AHA Session 149
Society for the History of Authorship, Reading, and Publishing 1
Society for the History of Authorship, Reading, and Publishing 1
Saturday, January 8, 2022: 8:30 AM-10:00 AM
Galerie 5 (New Orleans Marriott, 2nd Floor)
Chair:
Paula Findlen, Stanford University
Papers:
Comment:
The Audience
Session Abstract
This session, sponsored by the Society for the History of Authorship, Reading, and Publishing, offers three case studies of early modern scientific books that circulated in Europe and the early Atlantic World. This panel emphasizes the importance of the physical book to historical study by examining books’ generative processes and the rich afterlives of individual texts. Book history and material texts methodologies in this vein can reveal complicated stories and hidden actors, and in the case of early modern scientific books, the presenters on this panel collectively demonstrate how books themselves become sites of scientific engagement, vehicles for larger political or national movements, and mediators of knowledge.
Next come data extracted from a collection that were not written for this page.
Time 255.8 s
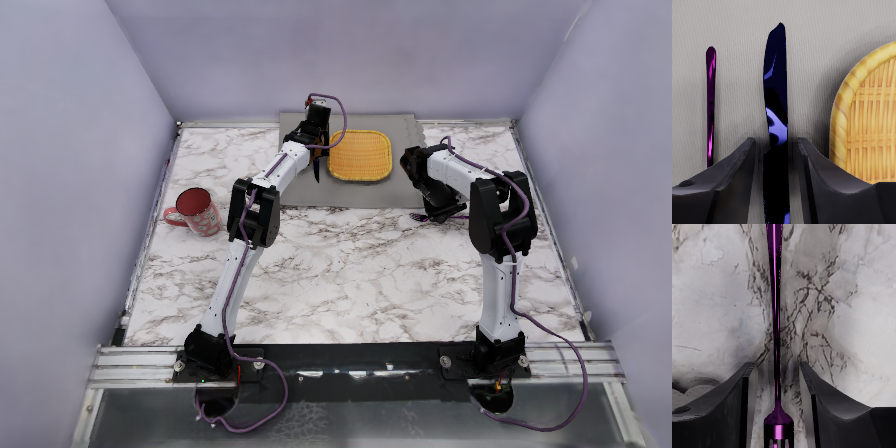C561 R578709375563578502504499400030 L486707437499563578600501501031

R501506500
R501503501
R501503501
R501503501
Megan Piorko examines seventeenth-century European alchemical works as material objects, examining the ways readers physically interacted with books to craft new purposes and functions distinct from what came from the press. Attentive to alterations and annotations made to specific alchemical texts, Piorko traces how readers and annotators transformed circulating alchemical knowledge. Scientific knowledge was not just constructed through textuality, but through printed images and other visual aids. Katherine Reinhart characterizes scientific images as a negotiation between scientific authors and illustrators; in her presentation she will focus on the publications of the Académie royale des sciences in Paris to flesh out this concept, all the while interrogating the broader role images played in disseminating scientific knowledge. Finally, Hannah Anderson examines English herbals and the work they do to facilitate colonization and empire-building. She shows that in the seventeenth century, the work of English “herbarists” on one hand made plants and plant-related knowledge gained from imperial expansion accessible to broader public. At the same time, the proliferation of these herbals made it easier for English citizens to imagine assimilating not only plants, but people. The three presentations considered together will demonstrate strategies for centering book-objects and book historical methods in narratives of early modern science while illuminating comparative contexts for early modern scientific books.